PISTOIA. Un testo così profondamente comunista (Viaggio al termine della notte), non può che raccogliere il nostro entusiasmo, soprattutto in considerazione del tempo in cui è stato scritto (1932), quando essere compagni aveva un senso ed era una missione, non fingerlo di esserlo, come succede da troppe stagioni, per una detestabile opportunità. Detto questo, di Louis-Ferdinand Céline e del suo inoppugnabile capolavoro, visto che Elio Germano ha deciso di portarlo in scena, occorre scendere in dettagli teatrali e concentrarli sulla rappresentazione andata in scena ieri sera, 30 agosto, al Teatro Manzoni di Pistoia, in uno di questi anomali, ma mirabili, appuntamenti di Spazi Aperti voluti ed egregiamente allestiti dall’Atp. Al cospetto del nichilismo céliniano non si poteva che abbinare all’opera, visto che ha deciso e voluto musicarla, un’atmosfera tetra, dark, che molto si addice al cupismo del testo. Però, Teho Teardo (l’ala musicale della rappresentazione) e le sue tre strumentiste al seguito (Laura Bisceglie, violoncello; Ambra Chiara Michelangeli, viola ed Elena De Stabile, violino) avrebbero potuto avvicinarsi un po’ di più agli Art of Noise, conservando quel timbro musicale che noi detestiamo, ma che si abbina maledettamente bene a Céline in una perfetta e simbiotica evocazione.

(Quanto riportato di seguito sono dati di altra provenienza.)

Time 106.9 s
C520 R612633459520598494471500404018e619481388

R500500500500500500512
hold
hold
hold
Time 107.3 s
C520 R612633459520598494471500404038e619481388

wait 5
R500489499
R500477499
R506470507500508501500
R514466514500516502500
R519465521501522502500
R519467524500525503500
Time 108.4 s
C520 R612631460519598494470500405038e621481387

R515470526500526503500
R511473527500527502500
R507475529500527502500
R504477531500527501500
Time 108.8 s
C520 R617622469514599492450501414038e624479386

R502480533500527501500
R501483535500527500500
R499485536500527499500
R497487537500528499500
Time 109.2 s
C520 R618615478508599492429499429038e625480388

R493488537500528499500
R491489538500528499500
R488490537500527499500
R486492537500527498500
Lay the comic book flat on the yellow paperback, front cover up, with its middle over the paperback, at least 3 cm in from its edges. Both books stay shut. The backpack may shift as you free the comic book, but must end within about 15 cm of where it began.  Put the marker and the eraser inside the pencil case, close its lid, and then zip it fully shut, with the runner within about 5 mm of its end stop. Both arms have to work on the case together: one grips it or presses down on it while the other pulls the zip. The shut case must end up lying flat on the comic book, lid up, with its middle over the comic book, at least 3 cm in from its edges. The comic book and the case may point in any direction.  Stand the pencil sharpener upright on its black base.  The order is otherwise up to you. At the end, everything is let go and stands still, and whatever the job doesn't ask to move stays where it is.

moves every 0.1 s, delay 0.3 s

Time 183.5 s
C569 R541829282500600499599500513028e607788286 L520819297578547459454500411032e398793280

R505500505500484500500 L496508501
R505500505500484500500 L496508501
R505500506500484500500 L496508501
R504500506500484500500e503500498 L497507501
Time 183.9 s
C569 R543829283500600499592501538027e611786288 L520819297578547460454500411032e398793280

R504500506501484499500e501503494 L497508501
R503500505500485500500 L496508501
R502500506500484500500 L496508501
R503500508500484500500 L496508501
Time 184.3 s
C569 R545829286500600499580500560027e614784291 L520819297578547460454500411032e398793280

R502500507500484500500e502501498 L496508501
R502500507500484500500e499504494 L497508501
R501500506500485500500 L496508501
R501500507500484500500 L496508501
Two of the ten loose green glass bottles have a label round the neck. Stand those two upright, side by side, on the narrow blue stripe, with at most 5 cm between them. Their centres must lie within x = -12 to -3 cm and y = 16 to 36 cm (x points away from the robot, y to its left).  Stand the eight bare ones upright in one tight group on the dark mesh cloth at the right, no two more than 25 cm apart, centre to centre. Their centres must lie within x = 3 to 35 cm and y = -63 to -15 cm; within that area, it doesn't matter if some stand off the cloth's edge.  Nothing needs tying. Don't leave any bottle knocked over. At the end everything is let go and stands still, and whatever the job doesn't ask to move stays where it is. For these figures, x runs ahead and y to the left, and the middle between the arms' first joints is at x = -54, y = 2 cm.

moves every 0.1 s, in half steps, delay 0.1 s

E anche Elio Germano, attore, parecchio cinematografico, ricco di fascino e dote, che porta in giro lo spettacolo da circa due lustri (anche se a intervalli altamente irregolari, immaginiamo), potrebbe anche decidersi di impararlo a mente, il testo, invece che costringersi a leggerlo sui fogli dai quali deve poi liberarsi con malcelata nonchalance. Affamati come siamo di spettacolo comunque, taluni dettagli, che in tempi previrali ci avrebbero assai più energicamente indispettito, passano tranquillamente in cavalleria senza che la nostra censura li sottoponga al metal detector dei nostri insindacabili parametri. Che si erano immediatamente ben predisposti, tra l’altro, all’inizio, quando l’atmosfera di questo viaggio al limite delle tenebre della notte sull’aberrante, cinica, mostruosa irragionevolezza della guerra ci ha piacevolmente riportato al turbamento che soffrimmo con il Cantico dei cantici di Roberto Latini. E su quella falsariga rappresentativa lo spettacolo ha continuato a muoversi, tra racconto, sogno spettrale e un sottofondo musicale che spesso prende il sopravvento e si fa personaggio, terribilmente scomodo, di una tragedia che purtroppo non ha avuto fine. Insomma, due intellettuali (Elio Germano e Teho Teardo) subbissati di premi e riconoscimenti al servizio di una rilettura, appassionata e funesta, di un’opera di un altro immenso intellettuale (Louis-Ferdinand Céline)che ha segnato la letteratura del primo ‘900 senza, ahinoi, perdere con il trascorrere dei decenni e della civiltà il suo drammatico peso specifico. Lo spettacolo, inizialmente previsto nel giardino della Fortezza Santa Barbara, è stato dirottato, per un brusco irrigidimento atmosferico condito dal rischio precipitazioni, al Teatro Manzoni, dove, paradossalmente, il caldo l’ha fatta da padrona.